We all know that element distinctness in the comparison based model cannot be done in $o(n\log n)$ time. However, on a word-RAM, one can possibly achieve better.
Of course, if one assumes the existence of a perfect hash function that can be computed in linear time, we get a linear time algorithm for element distinctness: just keep hashing the numbers one by one and return 1 if there is a collision.
However, there are two issues: 1) most constructions of perfect hash functions that I could find used randomness and 2) I cannot find a discussion of the pre-processing time anywhere, i.e., the time required to decide what hash function one is going to use based on the input set of numbers.

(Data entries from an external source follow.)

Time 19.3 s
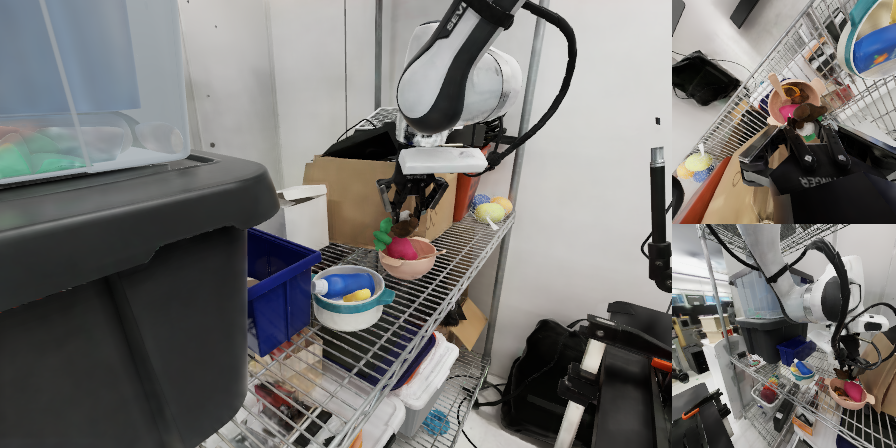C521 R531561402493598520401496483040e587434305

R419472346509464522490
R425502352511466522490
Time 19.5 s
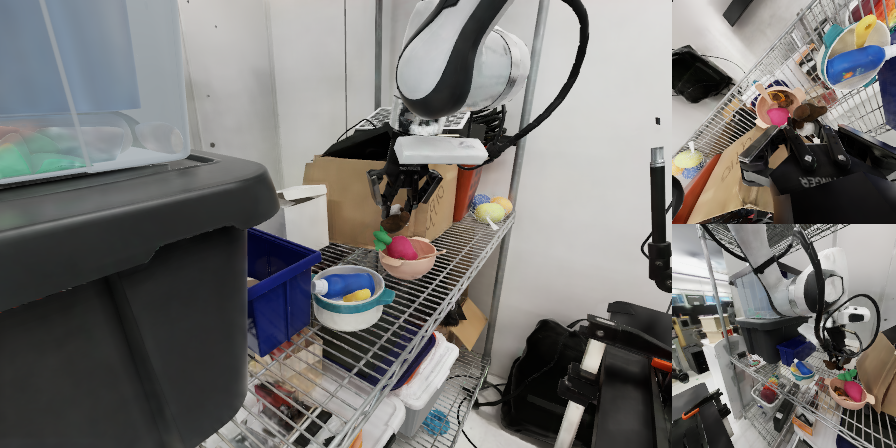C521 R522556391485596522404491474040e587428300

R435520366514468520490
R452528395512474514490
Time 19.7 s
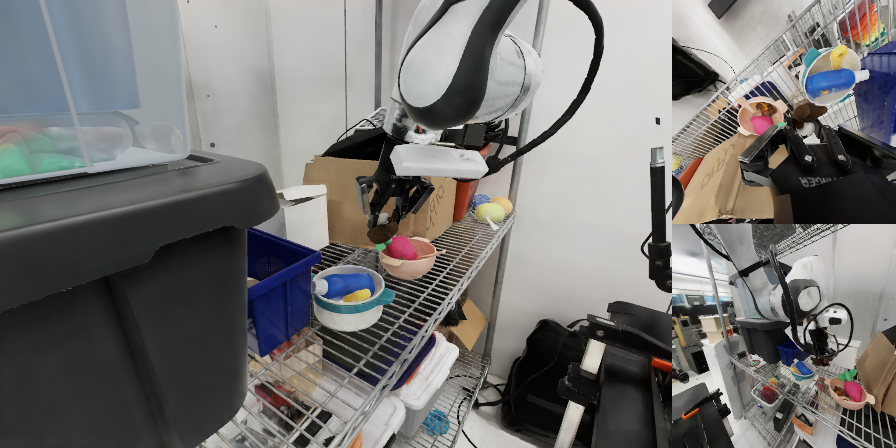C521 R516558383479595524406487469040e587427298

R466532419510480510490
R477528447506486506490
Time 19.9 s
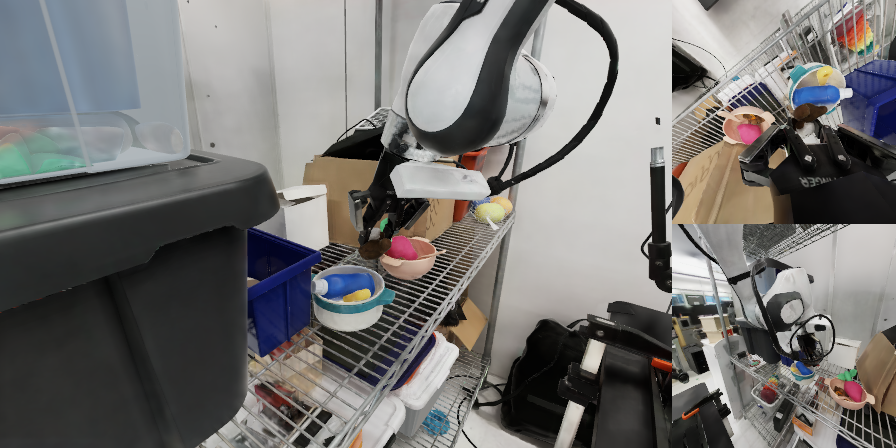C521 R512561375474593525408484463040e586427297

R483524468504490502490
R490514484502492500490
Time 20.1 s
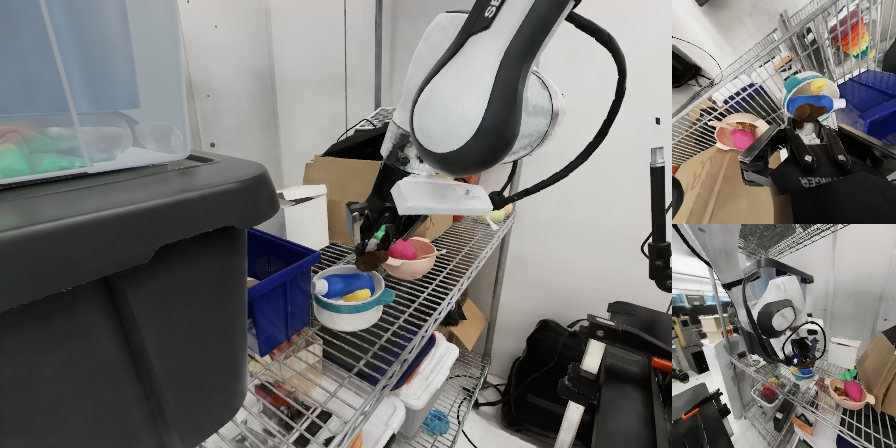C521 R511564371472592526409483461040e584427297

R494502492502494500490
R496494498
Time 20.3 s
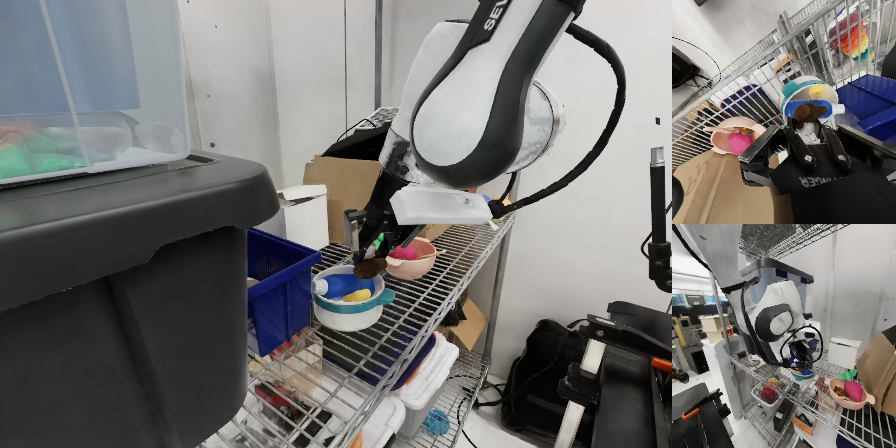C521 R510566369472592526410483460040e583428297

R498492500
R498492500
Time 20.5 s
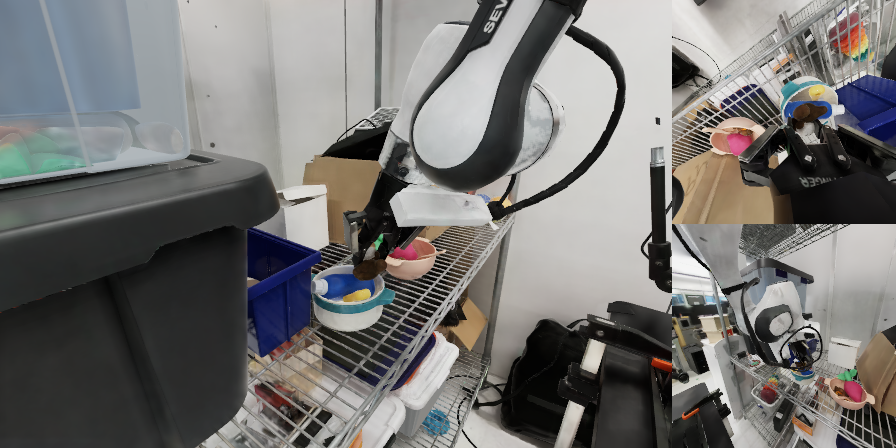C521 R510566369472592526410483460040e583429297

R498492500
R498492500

Fredman et al.'s "Storing a sparse table with $O(1)$ worst case access time" does resolve the first issue by providing a hash function with $O(1)$ access time in the worst case, but says nothing about the second issue.

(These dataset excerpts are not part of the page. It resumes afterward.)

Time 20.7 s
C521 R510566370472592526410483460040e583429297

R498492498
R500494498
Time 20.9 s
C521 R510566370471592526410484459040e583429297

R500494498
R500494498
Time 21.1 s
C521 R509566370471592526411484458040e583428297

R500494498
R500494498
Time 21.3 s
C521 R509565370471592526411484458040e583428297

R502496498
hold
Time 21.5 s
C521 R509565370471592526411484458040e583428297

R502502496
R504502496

So to sum up, here's what I want:
Design an algorithm that given a set $S$ of $n$ numbers (each number being $w$ bits long) on a word-RAM with word length $w$, finds a hash function $h:S\rightarrow \{1, \ldots , m\}$ in $O(n)$ time, where $m = O(n)$. The function $h$ should have the property that for any $j \in \{1, \ldots , m\}$, the number of elements of $S$ that map to $j$ is a constant and computing $h(i)$ should take $O(1)$ time in a "reasonable" word-RAM model, i.e., the model should not allow "exotic" functions on words to be evaluated in $O(1)$ time.
I will also like to know if there are algorithms to solve element distinctness on the word-RAM that do not use hash functions at all.
Rather, you should be studying the solutions in $o(n\log n)$ in the RAM model and see if you can improve them?
– J..y B..y Mar 24 '13 at 17:58